Dividiremos la puesta en dos recipientes que pondremos en un lugar fresco y otro cálido y tomaremos notas independientes en cada uno de ellos. Así veremos la influencia de la temperatura en el desarrollo de los animales. Si tenemos un par de termómetros podremos llevar un registro más preciso de las temperaturas. Llevaremos también un control de todos los cambios que se producen.

En unos días observaremos que los huevos adquieren forma de coma, pronto su cuerpo de divide en cabeza y cola claramente visibles y salen de la gelatina que envuelve el huevo. En este momento, los renacuajos respiran con branquias externas y aún no se les ha abierto la boca. Cuando se les abre “pastan” las diminutas algas verdes que tapizan las piedras y plantas acuáticas y que se forman de manera natural en las paredes del recipiente si le da un poco el sol.

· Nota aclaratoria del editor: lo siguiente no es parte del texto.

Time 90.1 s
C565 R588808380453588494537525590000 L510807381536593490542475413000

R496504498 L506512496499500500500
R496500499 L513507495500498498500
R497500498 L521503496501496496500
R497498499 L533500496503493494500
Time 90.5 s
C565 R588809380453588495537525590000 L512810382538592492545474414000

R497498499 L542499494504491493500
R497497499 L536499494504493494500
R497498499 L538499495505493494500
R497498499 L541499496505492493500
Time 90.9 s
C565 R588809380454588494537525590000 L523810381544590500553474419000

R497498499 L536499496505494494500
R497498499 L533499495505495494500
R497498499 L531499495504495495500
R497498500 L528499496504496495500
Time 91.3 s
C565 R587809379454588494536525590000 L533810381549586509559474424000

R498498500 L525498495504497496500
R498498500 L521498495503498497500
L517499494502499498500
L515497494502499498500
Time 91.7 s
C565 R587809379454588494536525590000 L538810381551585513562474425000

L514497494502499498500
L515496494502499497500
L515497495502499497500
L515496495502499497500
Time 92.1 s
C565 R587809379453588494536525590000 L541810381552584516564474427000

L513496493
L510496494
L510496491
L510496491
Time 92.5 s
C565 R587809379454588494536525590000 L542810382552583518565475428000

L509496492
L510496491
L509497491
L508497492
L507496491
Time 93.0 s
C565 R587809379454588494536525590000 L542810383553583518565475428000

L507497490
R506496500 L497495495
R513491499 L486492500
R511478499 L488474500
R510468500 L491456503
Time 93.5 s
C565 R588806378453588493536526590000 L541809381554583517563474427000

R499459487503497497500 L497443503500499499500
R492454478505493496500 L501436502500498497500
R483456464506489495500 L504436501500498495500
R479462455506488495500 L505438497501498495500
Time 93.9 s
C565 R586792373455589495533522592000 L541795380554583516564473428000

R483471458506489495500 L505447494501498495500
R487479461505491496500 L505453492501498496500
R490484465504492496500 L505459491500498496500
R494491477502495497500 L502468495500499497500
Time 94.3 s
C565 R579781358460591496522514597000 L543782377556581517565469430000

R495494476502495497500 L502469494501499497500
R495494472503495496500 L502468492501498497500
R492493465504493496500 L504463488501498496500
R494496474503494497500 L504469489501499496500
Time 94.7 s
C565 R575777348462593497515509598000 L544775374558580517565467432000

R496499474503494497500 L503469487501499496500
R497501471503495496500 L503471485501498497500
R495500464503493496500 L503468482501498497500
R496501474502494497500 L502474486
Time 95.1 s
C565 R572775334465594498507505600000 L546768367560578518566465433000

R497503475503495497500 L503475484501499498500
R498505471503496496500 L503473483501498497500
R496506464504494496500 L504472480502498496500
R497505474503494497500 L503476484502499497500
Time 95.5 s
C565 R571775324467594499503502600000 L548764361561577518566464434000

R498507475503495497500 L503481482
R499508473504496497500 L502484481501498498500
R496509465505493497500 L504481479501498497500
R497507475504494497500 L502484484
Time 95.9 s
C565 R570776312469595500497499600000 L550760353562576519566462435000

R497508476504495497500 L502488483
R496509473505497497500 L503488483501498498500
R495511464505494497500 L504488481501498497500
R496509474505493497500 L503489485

En breve perderán las branquias externas y comenzarán a respirar por unas internas.

Renacuajo de tritón

A las pocas semanas comienzan a aparecer las patas traseras, los renacuajos ya se han vuelto carnívoros y podemos echar alguna mosca u otro insecto en el agua, o trocitos de carne que hay que cambiar con frecuencia.

Después aparecen las patas traseras, la cola se atrofiará y comienzan a asomarse a respirar oxígeno. Hay que ofrecerles un soporte sólido, como una piedra, para que puedan salir del agua, pero que no pueden saltar fuera del recipiente.

Cuando la metamorfosis se ha completado, lo mejor es devolverlos al lugar donde los recogimos o dejarlos en nuestro estanque, pues proveerles de todo el alimento que necesitan es un trabajo muy difícil.